Don’t Always Bet On Trends Continuing

For a while I was adding 5lbs to my bench each week. For 8 weeks I saw an increase week-over-week. It was awesome. Then I had a week where I wasn’t able to add to my bench. Just because I was able to lift another 5lbs each week previously, didn’t mean it was a given with each coming week. Trends change. You won’t always see improvement after improvement, and that’s OK. It’s fine to take notice and follow trends, but don’t be surprised when they don’t continue forever. And be ready to adjust when they don’t.

Focus On Accomplishments, Don’t Dwell On Failure

When I failed to continue adding 5lbs to my lift each week, I got down on myself. I worried I’d hit a plateau and that I wouldn’t be able to continue my great progress. While I was focused on what I failed to do, I didn’t think about the awesome things I had done. I’d increased my bench every week for 2 months straight! I’d added 40lbs to my lift in just 60 days. Most people would kill to be able to see gains like that. It wasn’t until I put the failure aside and focused on the accomplishments that I was able to get my head back in the game and continue to great progress I was making.

Celebrate Success, Then Set A New Goal

When I first benched 225lbs it was a huge personal accomplishment. It was a number I was shooting to hit for a long time, it took a lot of work and many little successes to get there. But once the celebration was done, it was time to set a new goal. 315lbs it was.

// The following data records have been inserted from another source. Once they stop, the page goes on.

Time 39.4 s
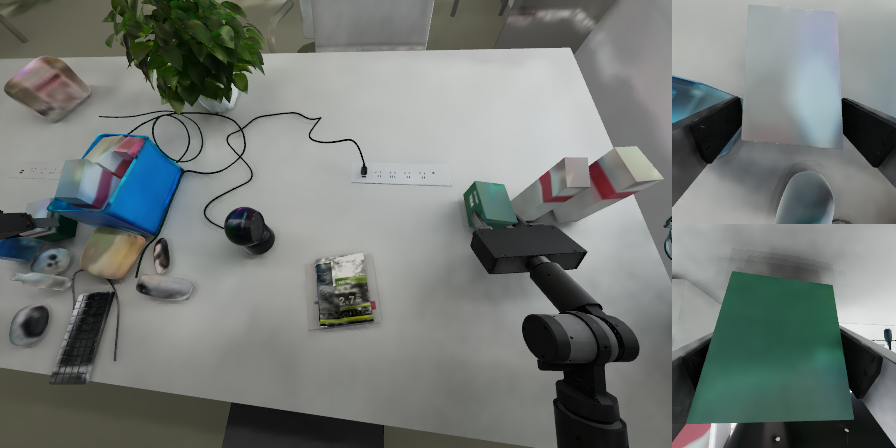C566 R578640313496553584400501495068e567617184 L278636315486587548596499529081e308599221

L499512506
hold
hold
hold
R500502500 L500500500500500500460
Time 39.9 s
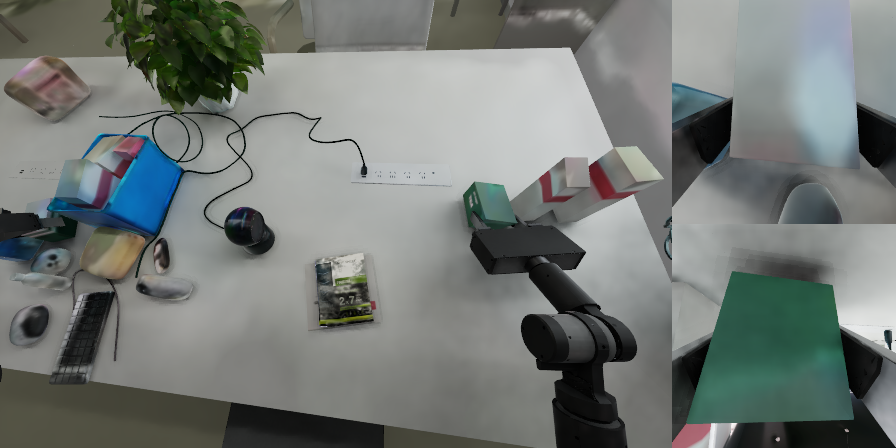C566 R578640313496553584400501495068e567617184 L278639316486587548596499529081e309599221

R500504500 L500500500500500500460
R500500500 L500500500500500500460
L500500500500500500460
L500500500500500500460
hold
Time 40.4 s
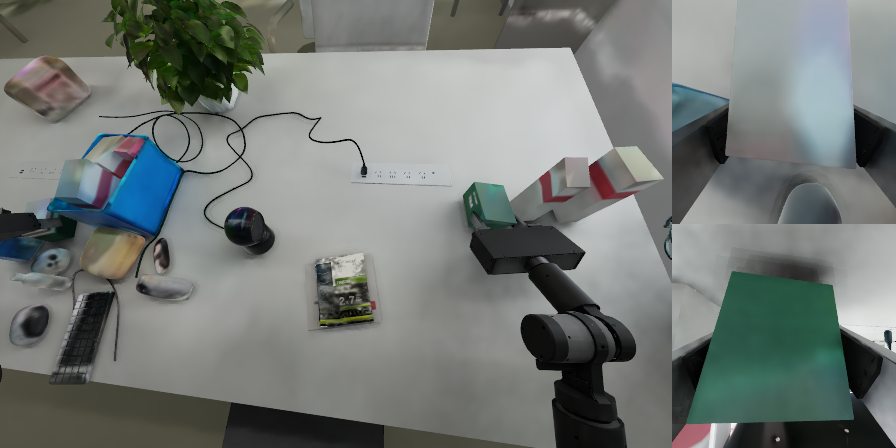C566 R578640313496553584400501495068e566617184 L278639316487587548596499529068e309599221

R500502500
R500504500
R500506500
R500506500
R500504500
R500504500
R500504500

Success is awesome! You hit your goal and you deserve to be happy and recognize it. But once the celebration is done, it’s time to set a new goal and start the process again. If you don’t, you’ll be standing still, while others pass you by.

Lifting Lessons

The gym can teach you far more than just how to lift big weights. There are a lot of lessons that can be applied to the rest of your life too. The routine, the discipline, and the hard work involved can all show us how to be better in many of the things we do. Take a look at your hobbies, find the lessons, and apply them to other areas of your life.